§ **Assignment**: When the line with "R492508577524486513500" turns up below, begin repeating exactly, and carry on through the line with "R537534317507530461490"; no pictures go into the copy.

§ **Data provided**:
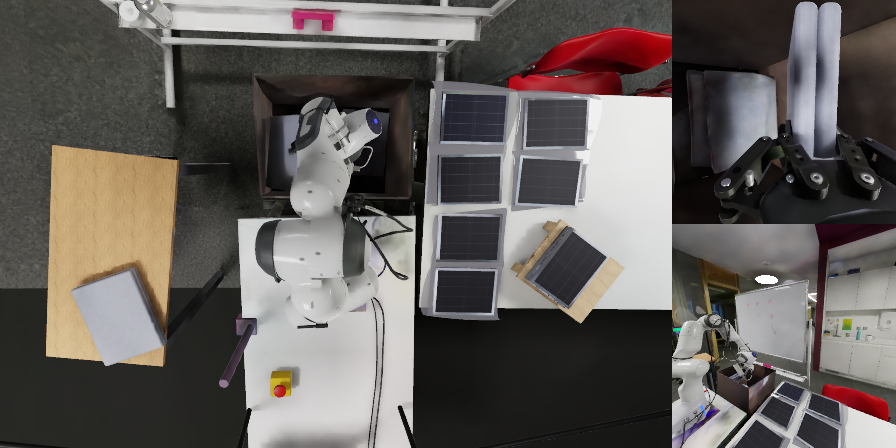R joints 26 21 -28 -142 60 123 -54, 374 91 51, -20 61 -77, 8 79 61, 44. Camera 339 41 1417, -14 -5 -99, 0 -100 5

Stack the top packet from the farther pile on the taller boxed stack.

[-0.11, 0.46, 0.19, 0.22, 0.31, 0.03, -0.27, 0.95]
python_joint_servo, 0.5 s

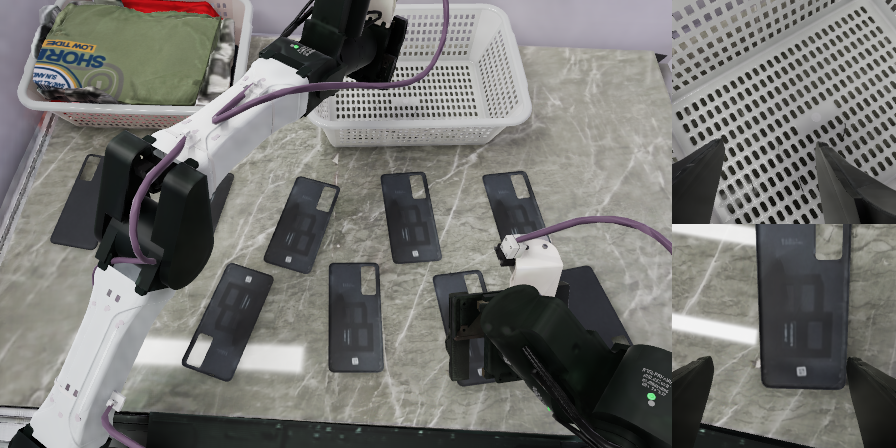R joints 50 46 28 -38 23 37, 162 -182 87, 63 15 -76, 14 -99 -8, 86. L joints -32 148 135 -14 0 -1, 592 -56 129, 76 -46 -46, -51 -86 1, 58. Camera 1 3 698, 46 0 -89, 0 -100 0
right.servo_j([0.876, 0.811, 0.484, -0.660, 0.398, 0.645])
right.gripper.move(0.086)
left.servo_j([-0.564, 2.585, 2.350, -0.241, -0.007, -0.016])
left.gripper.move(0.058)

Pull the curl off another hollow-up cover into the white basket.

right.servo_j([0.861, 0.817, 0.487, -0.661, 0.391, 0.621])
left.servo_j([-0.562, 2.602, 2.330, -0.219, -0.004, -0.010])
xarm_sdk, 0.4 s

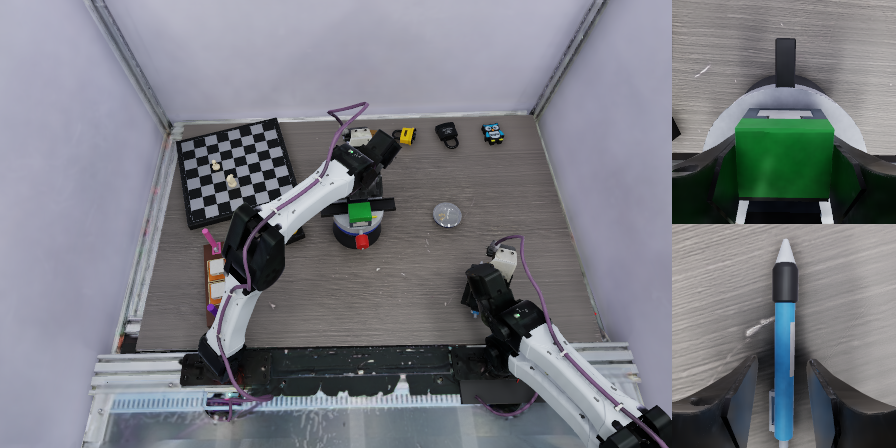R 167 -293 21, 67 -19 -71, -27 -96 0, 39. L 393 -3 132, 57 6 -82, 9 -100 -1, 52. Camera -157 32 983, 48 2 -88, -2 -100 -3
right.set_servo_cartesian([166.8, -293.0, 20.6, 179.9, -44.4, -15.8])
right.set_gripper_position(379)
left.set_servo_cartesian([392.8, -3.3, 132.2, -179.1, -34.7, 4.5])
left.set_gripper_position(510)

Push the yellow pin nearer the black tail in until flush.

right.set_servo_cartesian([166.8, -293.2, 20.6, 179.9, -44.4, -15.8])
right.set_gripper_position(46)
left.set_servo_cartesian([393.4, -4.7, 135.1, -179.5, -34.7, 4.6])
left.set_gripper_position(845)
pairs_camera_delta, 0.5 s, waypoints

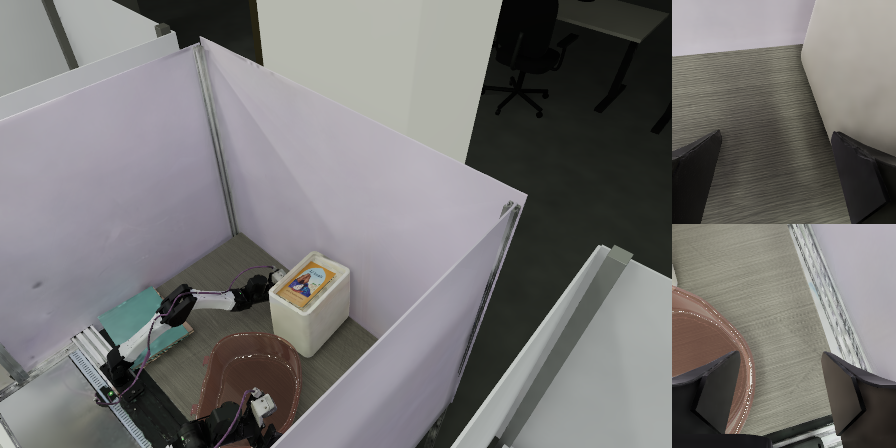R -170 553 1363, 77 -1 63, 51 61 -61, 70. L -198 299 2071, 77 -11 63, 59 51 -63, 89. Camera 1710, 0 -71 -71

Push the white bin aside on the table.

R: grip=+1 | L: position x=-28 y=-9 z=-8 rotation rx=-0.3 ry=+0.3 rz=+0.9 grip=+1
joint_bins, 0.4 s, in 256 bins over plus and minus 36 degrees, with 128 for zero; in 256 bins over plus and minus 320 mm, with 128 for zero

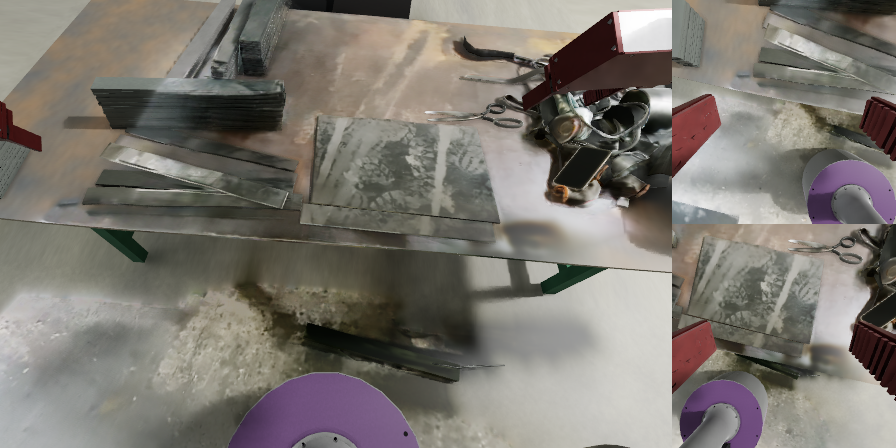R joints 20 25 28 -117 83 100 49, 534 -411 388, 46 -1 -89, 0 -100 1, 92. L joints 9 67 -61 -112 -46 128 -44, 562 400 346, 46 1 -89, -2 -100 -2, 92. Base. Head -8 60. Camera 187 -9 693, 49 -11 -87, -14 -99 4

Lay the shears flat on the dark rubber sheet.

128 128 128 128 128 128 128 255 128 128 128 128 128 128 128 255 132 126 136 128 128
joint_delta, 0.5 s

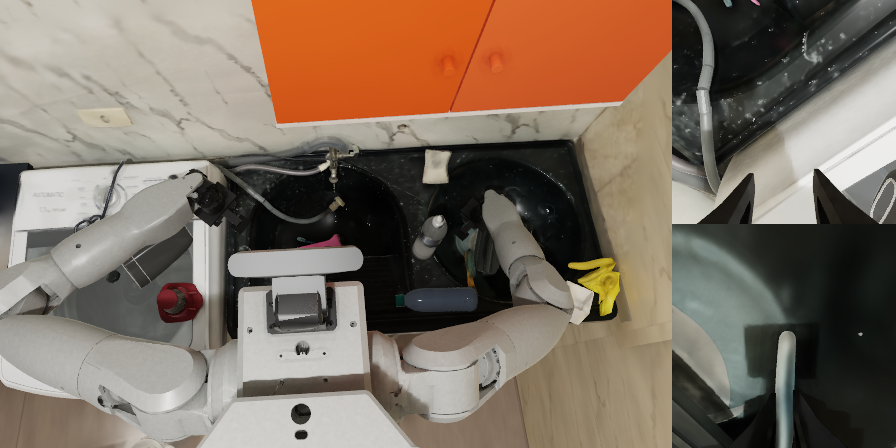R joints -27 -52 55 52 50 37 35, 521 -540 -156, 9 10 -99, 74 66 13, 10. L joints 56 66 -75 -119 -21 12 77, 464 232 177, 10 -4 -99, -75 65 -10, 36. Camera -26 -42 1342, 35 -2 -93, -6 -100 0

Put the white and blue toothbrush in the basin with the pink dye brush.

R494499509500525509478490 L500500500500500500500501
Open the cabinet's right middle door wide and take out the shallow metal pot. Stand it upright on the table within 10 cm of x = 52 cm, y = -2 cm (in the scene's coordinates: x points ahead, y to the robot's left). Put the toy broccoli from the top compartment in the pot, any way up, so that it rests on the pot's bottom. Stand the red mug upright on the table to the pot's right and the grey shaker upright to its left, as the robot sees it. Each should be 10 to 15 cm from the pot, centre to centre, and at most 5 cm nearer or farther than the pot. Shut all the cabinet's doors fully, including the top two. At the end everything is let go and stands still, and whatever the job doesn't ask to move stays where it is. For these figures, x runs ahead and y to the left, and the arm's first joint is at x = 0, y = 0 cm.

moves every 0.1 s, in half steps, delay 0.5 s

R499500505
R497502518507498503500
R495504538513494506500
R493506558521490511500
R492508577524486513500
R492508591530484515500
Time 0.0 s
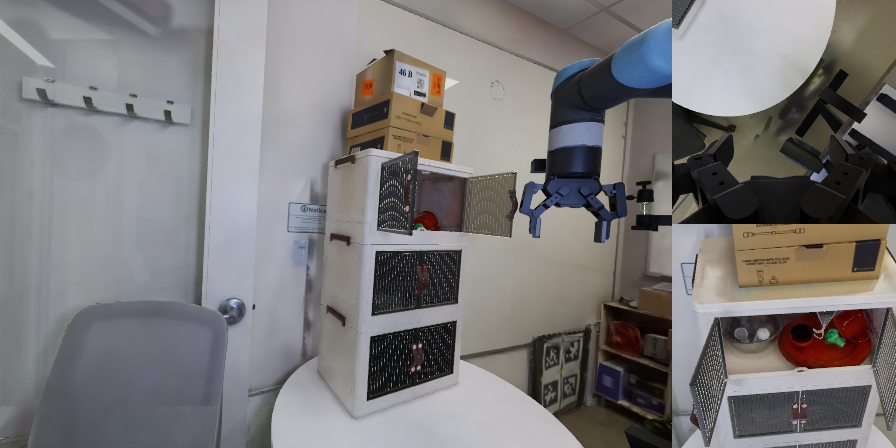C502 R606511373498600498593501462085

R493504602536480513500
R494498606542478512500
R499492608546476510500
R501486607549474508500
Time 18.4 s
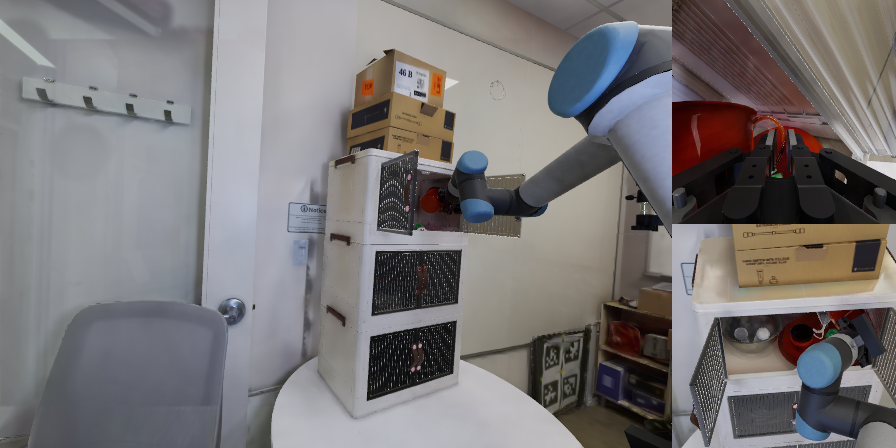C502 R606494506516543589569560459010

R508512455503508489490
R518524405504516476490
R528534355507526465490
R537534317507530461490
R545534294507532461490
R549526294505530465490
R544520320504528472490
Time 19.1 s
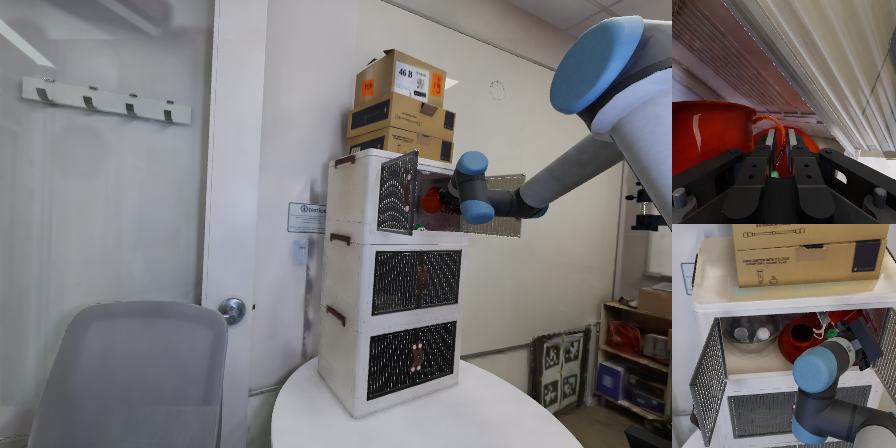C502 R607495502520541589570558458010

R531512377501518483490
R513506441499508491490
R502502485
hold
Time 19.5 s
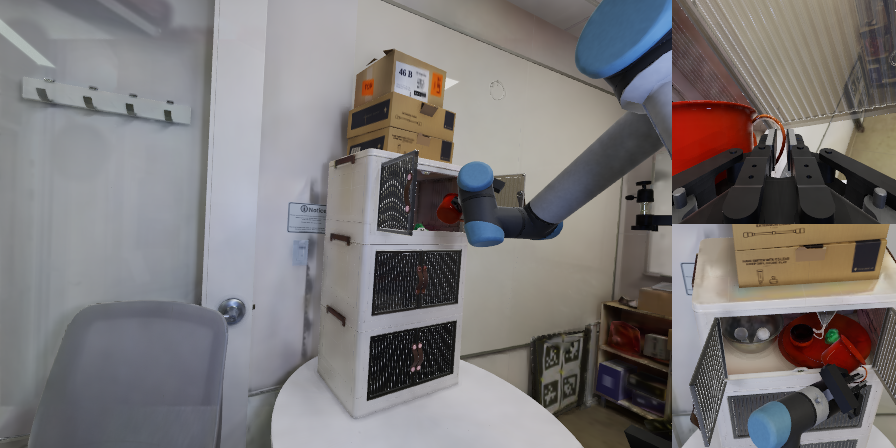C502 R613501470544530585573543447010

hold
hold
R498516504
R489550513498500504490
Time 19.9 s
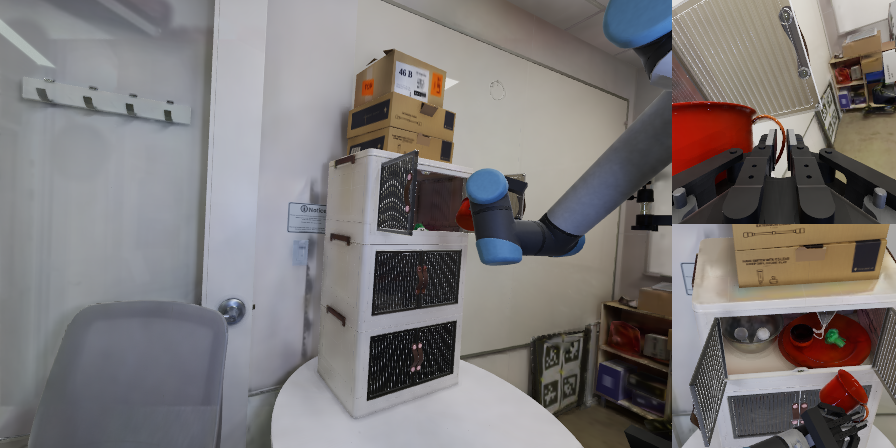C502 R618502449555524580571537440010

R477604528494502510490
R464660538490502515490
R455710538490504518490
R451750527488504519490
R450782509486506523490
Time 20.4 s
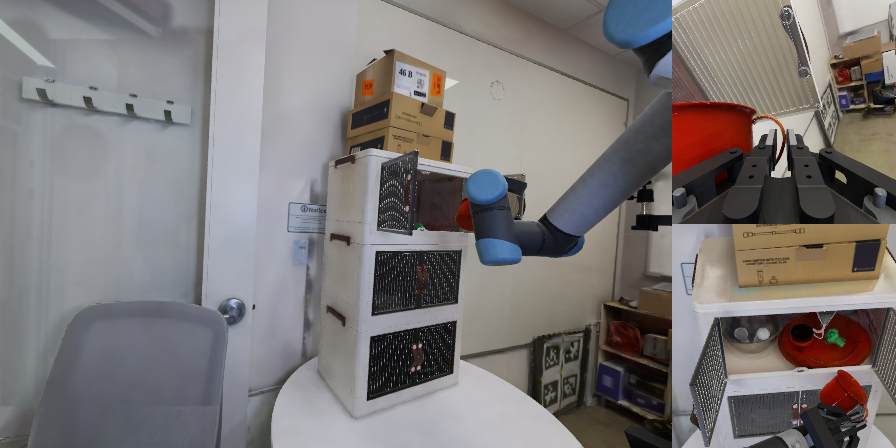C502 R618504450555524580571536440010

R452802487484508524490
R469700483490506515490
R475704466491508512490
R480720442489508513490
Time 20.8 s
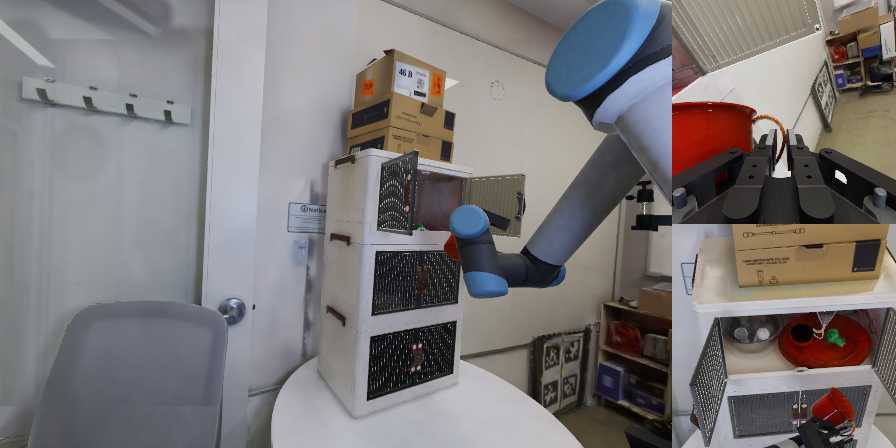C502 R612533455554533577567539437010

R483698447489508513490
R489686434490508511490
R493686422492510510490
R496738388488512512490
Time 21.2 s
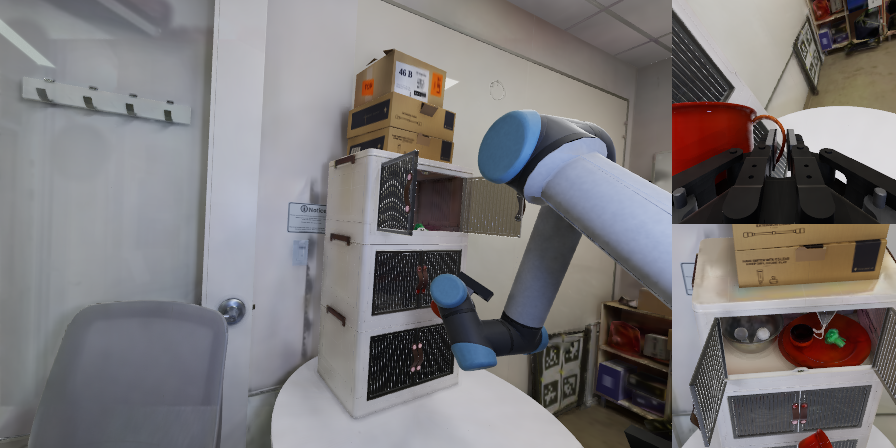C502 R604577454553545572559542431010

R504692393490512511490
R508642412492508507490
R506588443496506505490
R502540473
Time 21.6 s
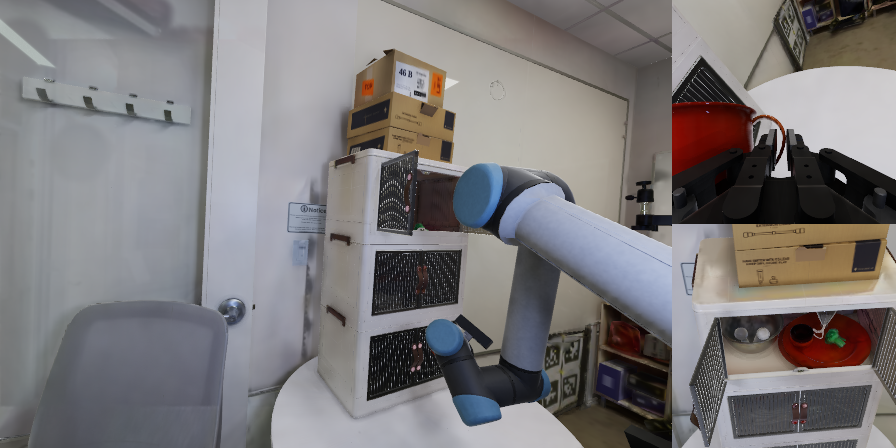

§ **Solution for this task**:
R492508577524486513500
R492508591530484515500
Time 0.0 s
C502 R606511373498600498593501462085

R493504602536480513500
R494498606542478512500
R499492608546476510500
R501486607549474508500
Time 18.4 s
C502 R606494506516543589569560459010

R508512455503508489490
R518524405504516476490
R528534355507526465490
R537534317507530461490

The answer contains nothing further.